In der vergangenen Saison spielte er sowohl für Herisau als auch mit einer B-Lizenz für die Davoser Mini-Top-Mannschaft. Ramon (Jahrgang 1999) wurde auf diese Saison hin in die Fördergruppe des HCD aufgenommen; er bestand die Aufnahmeprüfung für das Sportgymnasium Davos. Seit drei Wochen besucht er dort den Unterricht. Er ist einer von 30 neuen Absolventen. «Küken» werde er genannt. «Die Mehrheit der Hockeyspieler stösst erst im Novizenalter dazu», sagt Vater Niklaus.

Ein Jahr verlängert
Andere «Sportgymnasiasten» haben einen vierfachen Wechsel zu verarbeiten (Mannschaft, Umfeld, Schule, Wohnen). Bei Ramon war der Einstieg in diesem Sommer leichter, weil er in Verein und Ort schon viele Leute kannte. Zum Konzept des Sportgymnasiums (Richtung Wirtschaft und Recht) gehört, dass die Zeit bis zur Matura um ein Jahr verlängert ist. Damit wird den Trainings Rechnung getragen – und «den Absenzen am Montagvormittag, wenn er spät von einem Spiel zurückkehrt», wie der Vater erklärt.
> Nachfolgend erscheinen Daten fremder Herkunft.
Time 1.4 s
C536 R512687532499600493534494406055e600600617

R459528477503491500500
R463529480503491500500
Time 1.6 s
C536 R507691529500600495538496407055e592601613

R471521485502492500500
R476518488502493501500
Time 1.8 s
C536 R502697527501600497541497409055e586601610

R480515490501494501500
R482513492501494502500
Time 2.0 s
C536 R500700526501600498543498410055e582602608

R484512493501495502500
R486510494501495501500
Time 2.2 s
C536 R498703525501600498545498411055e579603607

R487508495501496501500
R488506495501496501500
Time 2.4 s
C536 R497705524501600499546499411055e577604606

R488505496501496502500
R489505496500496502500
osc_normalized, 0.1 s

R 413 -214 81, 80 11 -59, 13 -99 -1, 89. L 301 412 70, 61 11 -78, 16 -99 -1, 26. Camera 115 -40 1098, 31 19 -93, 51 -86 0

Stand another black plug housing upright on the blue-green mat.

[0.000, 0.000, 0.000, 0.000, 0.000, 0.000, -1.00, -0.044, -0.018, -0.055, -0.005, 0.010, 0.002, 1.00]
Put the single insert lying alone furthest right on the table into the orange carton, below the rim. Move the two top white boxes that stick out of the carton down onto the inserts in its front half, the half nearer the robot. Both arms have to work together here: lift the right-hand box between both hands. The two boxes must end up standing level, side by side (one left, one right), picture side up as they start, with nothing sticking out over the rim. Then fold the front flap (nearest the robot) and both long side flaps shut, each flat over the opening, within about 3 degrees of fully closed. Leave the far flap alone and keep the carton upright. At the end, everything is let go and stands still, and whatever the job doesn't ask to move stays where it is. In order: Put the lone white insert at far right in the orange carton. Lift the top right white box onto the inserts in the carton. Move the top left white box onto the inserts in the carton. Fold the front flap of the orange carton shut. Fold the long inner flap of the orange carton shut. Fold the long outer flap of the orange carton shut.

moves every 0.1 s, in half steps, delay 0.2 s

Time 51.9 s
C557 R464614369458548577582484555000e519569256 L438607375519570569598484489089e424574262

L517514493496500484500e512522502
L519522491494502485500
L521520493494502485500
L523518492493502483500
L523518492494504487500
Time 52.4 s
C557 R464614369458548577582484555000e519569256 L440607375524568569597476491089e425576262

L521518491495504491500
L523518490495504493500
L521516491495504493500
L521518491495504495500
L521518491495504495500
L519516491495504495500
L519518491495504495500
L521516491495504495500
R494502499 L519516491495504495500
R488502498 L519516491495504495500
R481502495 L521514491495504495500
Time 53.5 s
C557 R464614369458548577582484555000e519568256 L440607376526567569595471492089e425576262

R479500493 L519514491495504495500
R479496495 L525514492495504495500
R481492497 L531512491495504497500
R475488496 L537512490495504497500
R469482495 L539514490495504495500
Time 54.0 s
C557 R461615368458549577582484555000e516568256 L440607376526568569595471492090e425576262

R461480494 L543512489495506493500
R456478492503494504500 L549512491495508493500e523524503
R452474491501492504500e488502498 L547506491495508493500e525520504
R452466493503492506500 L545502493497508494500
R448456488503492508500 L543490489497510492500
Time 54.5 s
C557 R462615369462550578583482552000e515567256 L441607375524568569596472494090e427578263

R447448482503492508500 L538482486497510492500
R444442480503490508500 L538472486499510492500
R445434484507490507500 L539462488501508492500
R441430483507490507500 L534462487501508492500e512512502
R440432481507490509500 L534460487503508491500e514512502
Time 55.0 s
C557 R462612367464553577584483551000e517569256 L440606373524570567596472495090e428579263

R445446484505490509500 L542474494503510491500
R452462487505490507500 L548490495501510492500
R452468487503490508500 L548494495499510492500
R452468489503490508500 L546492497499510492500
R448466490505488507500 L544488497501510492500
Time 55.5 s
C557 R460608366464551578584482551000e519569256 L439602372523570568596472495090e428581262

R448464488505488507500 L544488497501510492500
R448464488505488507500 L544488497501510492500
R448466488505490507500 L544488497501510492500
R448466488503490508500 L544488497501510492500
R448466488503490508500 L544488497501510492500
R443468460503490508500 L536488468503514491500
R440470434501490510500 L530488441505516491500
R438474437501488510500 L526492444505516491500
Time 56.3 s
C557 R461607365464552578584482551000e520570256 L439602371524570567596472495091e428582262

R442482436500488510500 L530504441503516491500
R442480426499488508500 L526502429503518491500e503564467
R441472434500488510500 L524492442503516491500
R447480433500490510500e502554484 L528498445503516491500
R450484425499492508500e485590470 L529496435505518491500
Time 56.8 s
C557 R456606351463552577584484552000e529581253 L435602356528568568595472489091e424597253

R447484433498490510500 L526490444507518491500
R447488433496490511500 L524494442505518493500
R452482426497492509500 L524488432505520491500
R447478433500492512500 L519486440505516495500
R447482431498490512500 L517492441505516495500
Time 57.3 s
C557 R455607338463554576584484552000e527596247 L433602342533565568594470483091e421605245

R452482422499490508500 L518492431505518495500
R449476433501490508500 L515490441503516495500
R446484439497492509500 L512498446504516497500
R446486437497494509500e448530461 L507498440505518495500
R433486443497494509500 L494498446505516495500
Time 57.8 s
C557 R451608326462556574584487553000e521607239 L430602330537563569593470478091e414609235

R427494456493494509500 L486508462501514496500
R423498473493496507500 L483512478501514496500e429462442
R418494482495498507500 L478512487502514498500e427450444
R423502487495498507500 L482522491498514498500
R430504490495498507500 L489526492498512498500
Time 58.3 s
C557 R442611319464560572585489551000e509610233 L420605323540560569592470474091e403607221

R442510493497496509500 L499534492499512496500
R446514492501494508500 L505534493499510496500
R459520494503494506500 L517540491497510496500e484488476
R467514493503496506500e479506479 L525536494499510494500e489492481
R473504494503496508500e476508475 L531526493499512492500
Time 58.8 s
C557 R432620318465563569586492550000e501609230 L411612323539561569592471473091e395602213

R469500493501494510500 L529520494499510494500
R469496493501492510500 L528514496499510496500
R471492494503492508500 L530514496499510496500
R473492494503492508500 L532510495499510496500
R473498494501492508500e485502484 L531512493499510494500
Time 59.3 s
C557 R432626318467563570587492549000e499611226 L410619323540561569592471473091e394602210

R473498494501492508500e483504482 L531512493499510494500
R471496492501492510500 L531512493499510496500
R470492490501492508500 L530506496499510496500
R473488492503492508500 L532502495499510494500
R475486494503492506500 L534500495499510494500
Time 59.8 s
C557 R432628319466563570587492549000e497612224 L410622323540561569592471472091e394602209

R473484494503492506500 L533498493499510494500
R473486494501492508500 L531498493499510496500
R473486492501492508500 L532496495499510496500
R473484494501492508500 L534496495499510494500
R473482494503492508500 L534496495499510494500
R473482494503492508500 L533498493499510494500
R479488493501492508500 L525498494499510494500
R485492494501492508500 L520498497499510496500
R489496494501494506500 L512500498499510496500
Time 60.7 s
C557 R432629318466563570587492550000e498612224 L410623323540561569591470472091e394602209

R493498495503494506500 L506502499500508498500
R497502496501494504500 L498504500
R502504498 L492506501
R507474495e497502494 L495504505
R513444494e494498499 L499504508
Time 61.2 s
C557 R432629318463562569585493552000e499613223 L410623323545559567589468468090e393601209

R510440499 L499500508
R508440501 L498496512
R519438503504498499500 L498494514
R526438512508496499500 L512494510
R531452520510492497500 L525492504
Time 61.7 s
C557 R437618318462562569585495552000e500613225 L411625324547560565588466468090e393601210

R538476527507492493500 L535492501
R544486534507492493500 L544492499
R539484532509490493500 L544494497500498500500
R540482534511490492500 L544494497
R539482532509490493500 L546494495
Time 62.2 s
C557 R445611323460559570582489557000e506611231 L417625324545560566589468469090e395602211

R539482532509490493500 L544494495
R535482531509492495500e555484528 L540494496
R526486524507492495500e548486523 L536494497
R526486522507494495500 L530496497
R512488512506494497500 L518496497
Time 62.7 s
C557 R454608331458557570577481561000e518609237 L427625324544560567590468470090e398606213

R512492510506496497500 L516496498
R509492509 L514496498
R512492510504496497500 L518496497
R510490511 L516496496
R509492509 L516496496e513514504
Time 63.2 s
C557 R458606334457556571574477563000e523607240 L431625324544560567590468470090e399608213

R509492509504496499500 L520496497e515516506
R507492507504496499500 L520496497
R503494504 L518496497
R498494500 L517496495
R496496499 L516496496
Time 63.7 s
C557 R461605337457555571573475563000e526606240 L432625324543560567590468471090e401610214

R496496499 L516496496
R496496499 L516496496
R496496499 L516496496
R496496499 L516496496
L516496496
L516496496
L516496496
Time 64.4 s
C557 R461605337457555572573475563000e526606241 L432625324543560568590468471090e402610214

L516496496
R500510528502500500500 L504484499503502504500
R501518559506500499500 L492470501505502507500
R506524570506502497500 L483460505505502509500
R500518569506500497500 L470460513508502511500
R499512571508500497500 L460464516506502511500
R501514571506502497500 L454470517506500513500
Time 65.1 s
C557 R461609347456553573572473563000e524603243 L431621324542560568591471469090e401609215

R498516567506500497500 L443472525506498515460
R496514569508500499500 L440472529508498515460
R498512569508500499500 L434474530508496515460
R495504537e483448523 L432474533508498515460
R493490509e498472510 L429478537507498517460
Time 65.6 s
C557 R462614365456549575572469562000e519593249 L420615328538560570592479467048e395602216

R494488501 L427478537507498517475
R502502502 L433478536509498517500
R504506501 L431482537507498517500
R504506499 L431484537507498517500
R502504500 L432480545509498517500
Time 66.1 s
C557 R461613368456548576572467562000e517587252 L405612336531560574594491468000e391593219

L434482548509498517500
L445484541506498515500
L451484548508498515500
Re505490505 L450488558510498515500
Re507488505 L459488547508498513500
Der berühmteste unter den Eishockeyspielern am Sportgymnasium war mit Jonas Hiller ebenfalls ein Ausserrhoder; mehr Absolventen gehören den Sparten Ski alpin und nordisch an.

«Jetzt gilt es»
Je vier Eistrainings pro Woche stehen mit dem Club und mit der Fördergruppe auf dem Programm, zudem mehrere Trockentrainings. Mehr als der Durchschnitt zu leisten, ist Ramon Tanner gewohnt. Zuletzt gehörte er der Sportschule Appenzellerland an; die erste und zweite Sekundarklasse besuchte er in Herisau, wo die Sekundarschule einer der Partner der Sportschule ist. Im Appenzeller Hinterland hält er sich praktisch nie mehr auf. Ein- bis zweimal pro Woche sieht er an Spielen die Eltern; dabei wird die Wäsche getauscht. «Nein, Heimweh habe ich nicht», sagt Ramon. «Speziell war es, nachdem ich die Aufnahmeprüfung bestanden hatte. Da wusste ich: Jetzt gilt es.» Nun freue er sich. Er sei zuversichtlich, am Gymnasium wie auf dem Eis Erfolg zu haben. Die Ziele: mit dem Team Erfolg haben, sich in der U15-Nationalmannschaft einen Platz sichern – und einmal in der NLA spielen.

Zwei Russen
In einem Tribünentrakt der Vaillant-Arena haben die Minis des HCD eine permanente Garderobe eingerichtet. Professionell sei die Betreuung, sagt Niklaus Tanner. Was aber nicht heisst, dass die Ämtli, die von Eltern zu leisten sind, wegfallen. Nächstes Mal sei er beim Kuchenbuffet eingeteilt, erzählt Ramons Vater am Testspiel gegen Dübendorf. Und die Bedienung des einen Strafbank-Türchens obliegt an diesem Tag mit Stefan Allenspach auch einem Herisauer (siehe Kasten). Die Meisterschaft beginnt am kommenden Wochenende. Als Center ist Ramon Tanner bei gegnerischem Puckbesitz dritter Verteidiger. Gegen Dübendorf ist die Nummer 7 auch offensiv aktiv und gehört zu den Torschützen. «Du könntest jedes Mal kommen, wenn er dann trifft», meint Ivankovic zum Fotografen aus Herisau. Nach dem Spiel nickt der Trainer dem Vater zu. «Er ist <zwäg>, läuft schon gut.» Der auffälligste Spieler trägt die Nummer 14. «Schade, dass der wohl bald nicht mehr zur Verfügung steht», sagt Ivankovic. Es handelt sich um Timofey Zagorodnikov. Er ist Russe. Auch in der Abwehr spielt einer. «Am Anfang haben wir uns in Englisch unterhalten. Jetzt sprechen sie ein paar Wörter Deutsch», erzählt Ramon. Für eine Aufnahme ins Sportgymnasium dürften die Kenntnisse kaum ausreichen. Beliebig lässt sich das Davoser Einzugsgebiet nicht ausweiten.